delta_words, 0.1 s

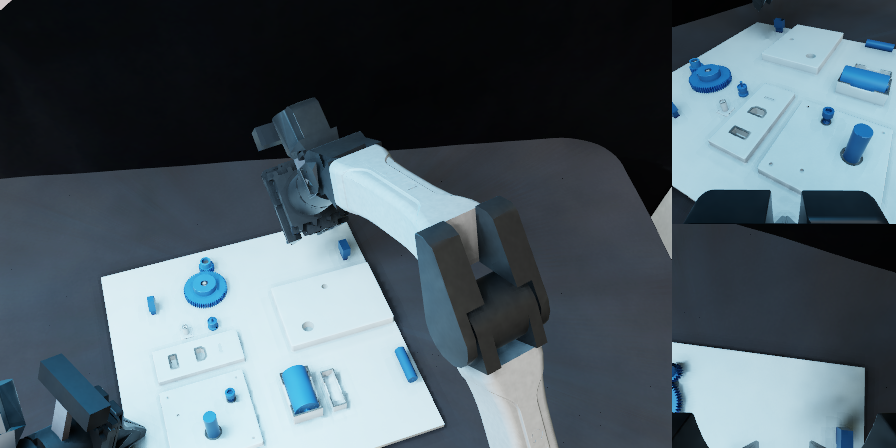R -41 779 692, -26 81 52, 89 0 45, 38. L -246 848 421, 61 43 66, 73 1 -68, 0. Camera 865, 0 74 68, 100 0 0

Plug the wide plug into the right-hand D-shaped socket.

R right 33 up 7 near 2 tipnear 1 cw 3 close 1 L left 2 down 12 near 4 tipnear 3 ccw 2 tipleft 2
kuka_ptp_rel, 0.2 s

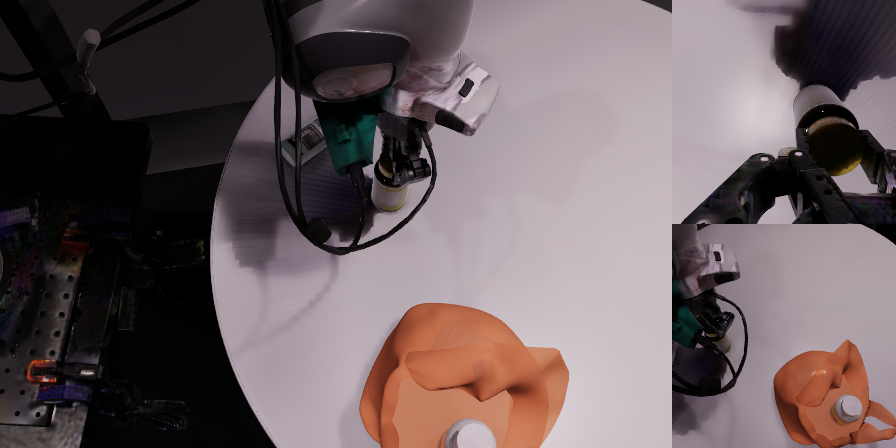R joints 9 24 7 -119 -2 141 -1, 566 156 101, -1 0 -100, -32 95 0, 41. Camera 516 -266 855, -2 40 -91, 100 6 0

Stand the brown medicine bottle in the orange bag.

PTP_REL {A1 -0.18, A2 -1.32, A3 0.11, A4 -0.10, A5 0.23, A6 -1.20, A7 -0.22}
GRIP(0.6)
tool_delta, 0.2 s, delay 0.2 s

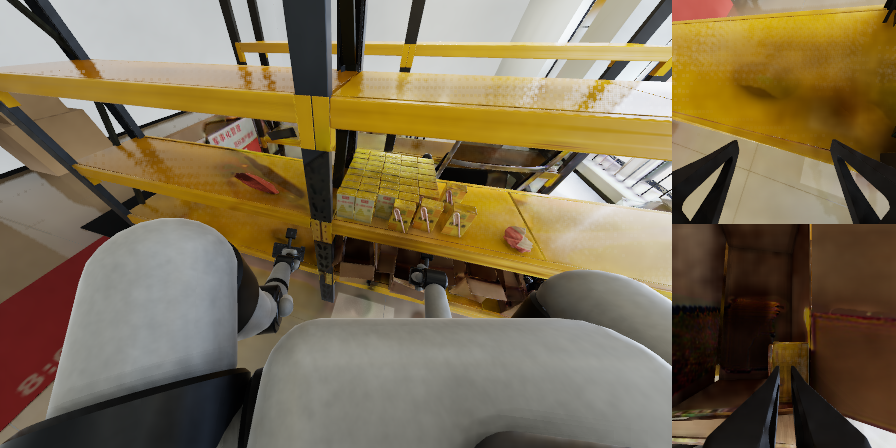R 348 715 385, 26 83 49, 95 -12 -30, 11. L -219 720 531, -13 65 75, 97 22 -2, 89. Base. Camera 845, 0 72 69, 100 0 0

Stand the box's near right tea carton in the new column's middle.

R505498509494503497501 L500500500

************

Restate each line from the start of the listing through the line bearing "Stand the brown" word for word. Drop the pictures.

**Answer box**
delta_words, 0.1 s

R -41 779 692, -26 81 52, 89 0 45, 38. L -246 848 421, 61 43 66, 73 1 -68, 0. Camera 865, 0 74 68, 100 0 0

Plug the wide plug into the right-hand D-shaped socket.

R right 33 up 7 near 2 tipnear 1 cw 3 close 1 L left 2 down 12 near 4 tipnear 3 ccw 2 tipleft 2
kuka_ptp_rel, 0.2 s

R joints 9 24 7 -119 -2 141 -1, 566 156 101, -1 0 -100, -32 95 0, 41. Camera 516 -266 855, -2 40 -91, 100 6 0

Stand the brown medicine bottle in the orange bag.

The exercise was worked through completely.